"NuSTAR will give us a unique look at the Sun, from the deepest to the highest parts of its atmosphere," said David Smith, a solar physicist and member of the NuSTAR team at University of California, Santa Cruz.

This first solar image from NuSTAR demonstrates that the telescope can, in fact, gather data about the Sun.

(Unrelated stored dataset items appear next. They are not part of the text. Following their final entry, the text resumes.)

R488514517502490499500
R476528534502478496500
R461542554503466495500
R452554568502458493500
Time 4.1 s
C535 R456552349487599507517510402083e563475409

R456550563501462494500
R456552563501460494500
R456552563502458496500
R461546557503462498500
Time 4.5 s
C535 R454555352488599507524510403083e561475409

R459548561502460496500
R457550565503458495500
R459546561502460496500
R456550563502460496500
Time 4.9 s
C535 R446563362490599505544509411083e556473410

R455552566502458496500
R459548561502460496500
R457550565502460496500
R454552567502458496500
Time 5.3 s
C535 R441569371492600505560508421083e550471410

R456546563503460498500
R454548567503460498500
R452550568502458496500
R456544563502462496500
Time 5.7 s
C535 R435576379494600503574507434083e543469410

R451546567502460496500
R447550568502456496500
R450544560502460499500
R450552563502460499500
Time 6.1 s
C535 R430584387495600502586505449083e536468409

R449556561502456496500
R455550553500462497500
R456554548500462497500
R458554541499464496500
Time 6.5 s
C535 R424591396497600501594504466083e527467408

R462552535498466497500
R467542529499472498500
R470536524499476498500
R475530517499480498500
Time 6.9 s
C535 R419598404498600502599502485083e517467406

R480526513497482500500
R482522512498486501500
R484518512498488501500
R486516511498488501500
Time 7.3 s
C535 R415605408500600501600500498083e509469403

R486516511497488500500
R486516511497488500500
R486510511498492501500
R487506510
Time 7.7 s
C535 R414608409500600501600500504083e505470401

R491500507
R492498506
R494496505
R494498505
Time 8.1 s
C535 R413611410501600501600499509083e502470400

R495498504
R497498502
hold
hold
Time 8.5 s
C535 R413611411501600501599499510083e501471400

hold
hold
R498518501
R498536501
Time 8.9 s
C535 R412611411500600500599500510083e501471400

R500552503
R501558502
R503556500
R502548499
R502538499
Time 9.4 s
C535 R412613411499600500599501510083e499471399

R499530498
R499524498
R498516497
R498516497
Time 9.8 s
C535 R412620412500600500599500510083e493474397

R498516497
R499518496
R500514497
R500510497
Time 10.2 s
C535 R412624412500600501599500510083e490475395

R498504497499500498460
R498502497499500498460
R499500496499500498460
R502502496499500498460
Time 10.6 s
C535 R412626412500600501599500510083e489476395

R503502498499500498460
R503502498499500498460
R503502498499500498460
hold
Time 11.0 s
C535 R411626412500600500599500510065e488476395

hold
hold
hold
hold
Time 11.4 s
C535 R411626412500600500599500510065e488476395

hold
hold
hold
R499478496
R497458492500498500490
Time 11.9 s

With NuSTAR's high-energy views, it has the potential to capture hypothesised nanoflares - smaller versions of the Sun's giant flares that erupt with charged particles and high-energy radiation.

Nanoflares, should they exist, may explain why the Sun's outer atmosphere, called the corona, is sizzling hot, a mystery called the 'coronal heating problem'.

The corona is, on average, one million degrees Celsius while the surface of the Sun is relatively cooler at 6,000 degrees Celsius.

It is like a flame coming out of an ice cube. Nanoflares, in combination with flares, may be sources of the intense heat. If NuSTAR can catch nanoflares in action, it may help solve this decades-old puzzle.

"NuSTAR will be exquisitely sensitive to the faintest X-ray activity happening in the solar atmosphere, and that includes possible nanoflares," Smith said.

Future images will provide even better data as the Sun winds down in its solar cycle, NASA said in a statement.